The Industrial Tribunal/Labour Court should consider the entire case in the light of the evidence adduced before it. The Industrial Tribunal/Labour Court should particularly bear in mind the provisions of Section 11-A of the Central Act and Section 6(2-A) of the U.P. Act (U.P. Industrial Disputes Act), and remember that the main purpose of creating a forum for industrial adjudication is to avoid delay in disposal of proceedings. Viewed in this angle, we hold the Division Bench of this Court in the case of D.C.M. Shriram Industries Ltd. was not right in holding that the management can lead evidence to establish the charge against the workman only after decision on the issue whether domestic enquiry was fair and proper and, therefore, such issue should be taken as a preliminary issue. It is, accordingly, overruled. The decision of the single judge in the case of M/s Star Paper Mills Ltd. (supra) is also overruled. The decision of the single judge in the case of M/s Vikram Cotton Mills (supra) has our approval.” 7. He further submits that in the event this Court comes to the conclusion that the procedure adopted by the Labour Court is not correct then the aforesaid full bench decision will require a reconsideration by a Larger Bench as it is causing impediment to the Labour Courts in proceeding with such matters by deciding the preliminary issue alongwith the entire issues simultaneously. He submits that this full bench decision holds the field and as such in view of the various judgements of the Apex Court and other High Courts it may require a reconsideration. 8. Sri Sameer Sharma on the other hand submits that even assuming for the sake of arguments that the Labour Court has proceeded on the basis of the law laid down in the full bench decision referred to hereinabove, then too even the finding on the issue relating to domestic enquiry being perverse, the impugned order has to be set aside. He submits that so far as the evidence in relation to domestic enquiry is concerned, it always remains relevant for the purpose of the issue relating to the question of the domestic enquiry being fair or unfair which issue was framed by the Labour Court in this case on 15.10.2004.

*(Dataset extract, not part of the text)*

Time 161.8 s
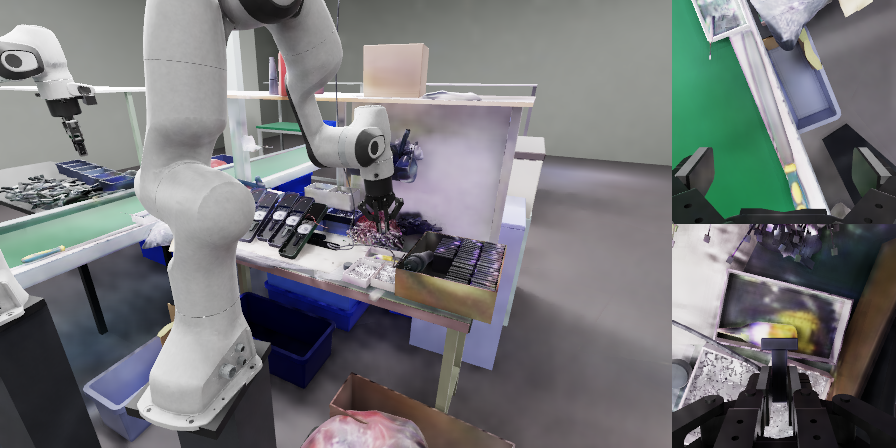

He submits that so far as the evidence in relation to domestic enquiry is concerned, it always remains relevant for the purpose of the issue relating to the question of the domestic enquiry being fair or unfair which issue was framed by the Labour Court in this case on 15.10.2004. His contention in short therefore is that if the issue of domestic enquiry is answered in favour of the employer on the ground of perversity then it would no longer be necessary to proceed further to examine the correctness or otherwise of the fresh evidence as urged on behalf of the learned counsel for the respondent. Learned counsel for the respondent has also raised the issues of the proportionality of the punishment and has submitted that on the aforesaid grounds the award even otherwise in so far as the reinstatement of the answering respondent is concerned is sustainable. 9. The issue as to whether the preliminary issue of domestic enquiry should have been decided first or not cannot be now at this stage be given a different dimension than what has been stated in paragraph 15 of the full bench decision. However, the subsequent decision of the Supreme Court as relied upon by the learned counsel for the respondent himself in the case of Neeta Kalpish (supra) does indicate that the Labour Court has to record a finding on the domestic enquiry and then call for a fresh evidence. In my considered opinion, the subsequent Supreme Court decision which categorically indicates the aforesaid procedure to be adopted by the Labour Court would impliedly dilute the impact of the full bench decision relied upon by the learned counsel for the respondent to the said extent. The Labour Court in the present case has therefore not considered the impact of the judgment in the case of Neeta Kaplish (supra) before proceeding to simultaneously decide both the issues together. 10. Sri Gopal Narain is therefore right in his submission that if the view that if such an additional issue is framed after filing of the written statement such an additional issue relating to domestic enquiry should be decided first before giving an opportunity to the employer to lead fresh evidence. In my opinion, Sri Gopal Narain is correct as this is in conformity with the Apex Court decision in the case of Neeta Kaplish. 11.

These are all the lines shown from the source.